The demographics of the American electorate are in the midst of an historic shift that bodes ill for the future of today’s Republican Party and Tea Party and any other angry-old-white-people’s party, whether they win this election or not.  The findings of the Pew Research Center include that:

  • We are steadily moving toward the day when minorities will be the majority. In 1950, the country was 87 percent white. [Paul] Taylor says that number will dip below 50 percent by 2050.
  • “The people leaving are predominantly white. The people coming in are heavily nonwhite.”
  • The growing percentage of the population that is minority comes thanks to a fast-growing Hispanic population as well as a steady increase in the number of Americans of Asian descent.
  • “Republicans are 90 percent white. Democrats are only about 60 percent white,” says Pew Research’s Andy Kohut. “The Republicans have a white problem — or a lack of diversity problem. It’s not apparent in this election so far, but over time, the changing face of America is going to represent more of a challenge to the GOP than to the Democrats.”
  • Minorities overwhelmingly favor Democrats. That trend is likely enhanced by President Obama’s status as the nation’s first black president. In this election, African-American support for Obama tops 90 percent. Polls show Hispanics supporting the president by better than 2 to 1.
  • As for white voters, polls show they prefer Republicans. They went 55 percent for John McCain four years ago, and this year Mitt Romney is doing just as well or even better among whites.
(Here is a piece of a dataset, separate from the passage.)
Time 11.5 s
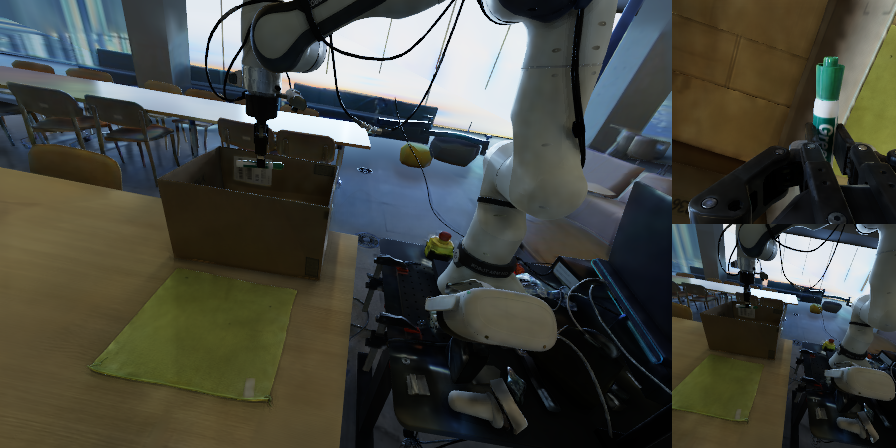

(Surely is it just coincidence that the 90%-white party is proudly in the lead on issues of “immigration reform” and “securing our borders” and “preventing voter fraud.”)

Add to that calculus the fact that a growing number of people—now more than 40% of Americans—say they are not Republicans or Democrats, and that younger voters, the ones filling in the voter rolls as the older voters die off, are also more liberal in their attitudes on the GOP’s favorite social issue shibboleths.

When I cast my first vote in a presidential election and my guy lost, I was very worried that society was going to unravel.  It didn’t, of course, but I was only 18 and didn’t have the virtue of the long view.  The country has powered along in greased grooves for a few generations since then, just as it did for 200 years before that.  I don’t mean that everything has been perfect or that we can take national success and longevity for granted and lay back sipping daiquiris by the pool, but I don’t believe that today’s situation or the outlook for the future are as bad as the partisan zealots and the political-industrial complex make them out to be.  Not if we can finally get our leaders to take responsible action to pull the federal budget back from the cliff while there’s still time…that should become our focus between now and New Year’s; then we can worry about the cable news noise stations and their crises du jour.